Pineapple Express Set Visit: David Gordon Green

Indie director David Gordon Green isn’t known for making comedies, but when he met Seth Rogen and the two really hit if off, everyone thought it would be interesting to see Green come onto Pineapple Express. Green talked to ComingSoon.net in his trailer on the set about what the transition from drama to comedy and his experience of working on a bigger studio film has been like. After talking with Green for a few minutes, it’s easy to see why Rogen wanted him to direct his latest flick. He’s funny.

David Gordon Green: Those are underwear that a guy wore, a g-string, in the movie that I just finished before this and the producer thought it would be a fun gag for them to stage them in my trailer today.

ComingSoon.net: Especially today of all days!

Green: Those belonged to Nicky Katt and I would never touch them. I would stay a mile away from those drawers.

CS: What is the project you just finished?

Green: It is a movie called “Snow Angels” it was up in Nova Scotia, a heavy drama, so I decided to come down here to the warmth and the comedic terrain.

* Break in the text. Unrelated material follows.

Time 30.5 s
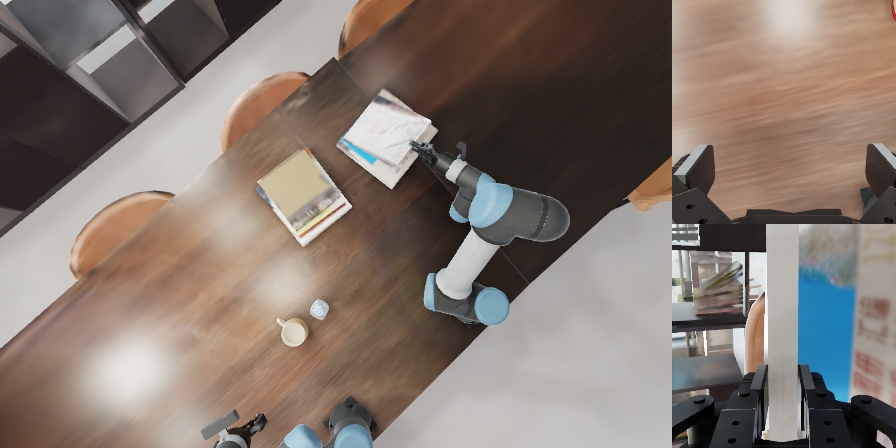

CS: How did you get involved in this?

Green: I just met these guys and they were working on “Knocked Up” at the time and I started hanging out on that set a little bit and I don’t know, they seemed like a good group of folks and they work in a very similar manner in studio comedies that I do and low budget dramas and in terms of style and the way we got to work with actors and stuff like that. We just thought it would be an interesting experiment to see what happened if we took some of my team and some of their team and tried to make a movie together.

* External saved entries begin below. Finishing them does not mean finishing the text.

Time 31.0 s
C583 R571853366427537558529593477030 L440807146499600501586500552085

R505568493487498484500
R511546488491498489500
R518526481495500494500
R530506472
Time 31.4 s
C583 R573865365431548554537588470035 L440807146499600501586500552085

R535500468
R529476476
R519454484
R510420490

CS: After “All the Real Girls” and “Snow Angels” what’s it like doing an all out action-comedy?

Green: Honestly it is a ton of fun. The easy answer is it is a lot of fun. I needed, just for my head, after investing some serious level of passion and emotion in four movies, four dramatic movies, I just felt that it wouldn’t come from a healthy place to do another dramatic movie until I kind of, you know, exercised other muscles. You know, you don’t want to just do curls everyday, you want to every now and then go for a jog, otherwise you start getting weird, you know. Just trying to even it out, because there is nothing worse than a terrible drama that comes from an artificial place or that to me, my least favorite movies are really bad dramas. A bad comedy you can just have a drink or whatever and watch a little bit of it and have a snack and zone out on it, but a bad drama is just bad.

CS: Are all your movies this collaborative?

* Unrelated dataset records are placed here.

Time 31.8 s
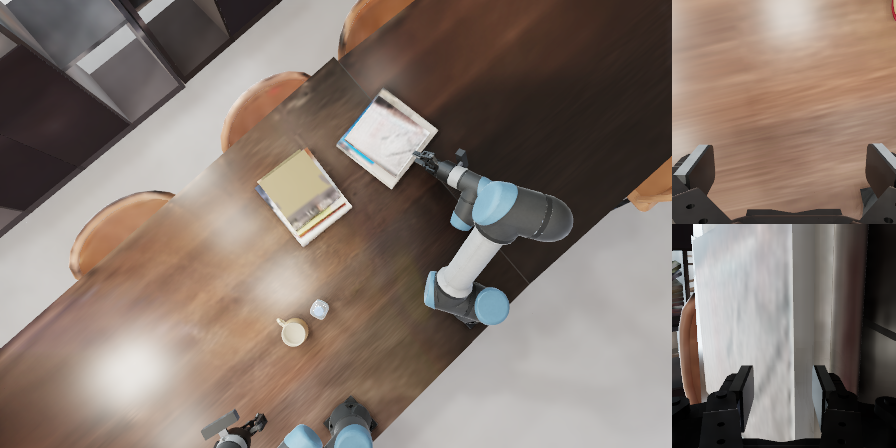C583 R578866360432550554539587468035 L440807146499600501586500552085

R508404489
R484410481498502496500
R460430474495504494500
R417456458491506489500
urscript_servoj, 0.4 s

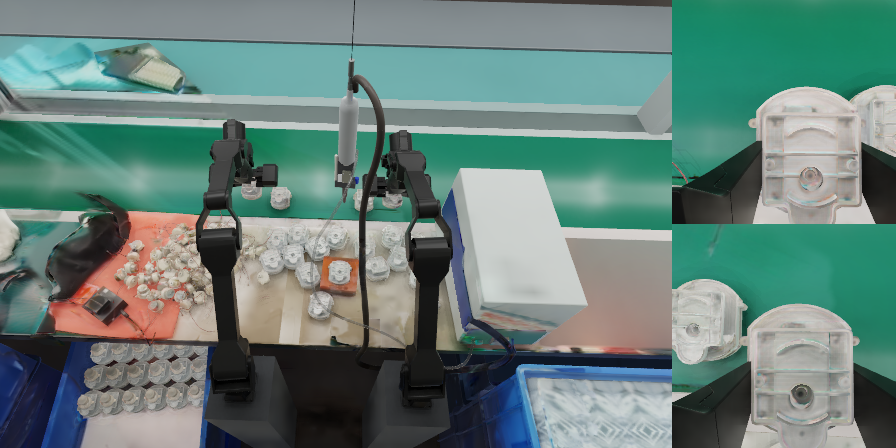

Green: Yeah. They always have been. On this team there are probably 15 guys on this crew that I went to college with. Same DP that’s done every movie I’ve done since film school, same sound mixer, the guy doing the behind the scenes documentary I’ve known for the past 10 years so you surround yourself with enough people you trust and have a relationship with and you are able to adapt to the learning curve that a production like this requires and then you surround yourself with people who have been doing these movies for 20, 30 years. You’ve got enough wisdom and experience to balance out our somewhat naïve enthusiasm. So if you bring both of those it meets in this pretty amazing creative place that I think we’re a breath of fresh air in terms of some of the guys who have been working in the genre a lot more frequently and have more expertise certainly, but we’re not just punching buttons we are trying to reinvent it, we’re trying to do different things and in a way a lot of these guys we’re going to, even some of the older guys that we go to, we want this to play like a lot of the ’80s action comedies that I grew up on. You know like Blues Brothers, one of my favorite movies and one of the big influences for something like this where it is so outrageous but it never turns quite into a cartoon, so bringing guys who had been working in the ’80s on action movies, on comedies was one of the things we were looking for on resumes, which is kinda cool… stunt coordinators and special effects guys and bringing that sensibility to it because it is kind of a timeless movie, you know people who play Ataris on flat screen TVs, that’s kind of what our world is here.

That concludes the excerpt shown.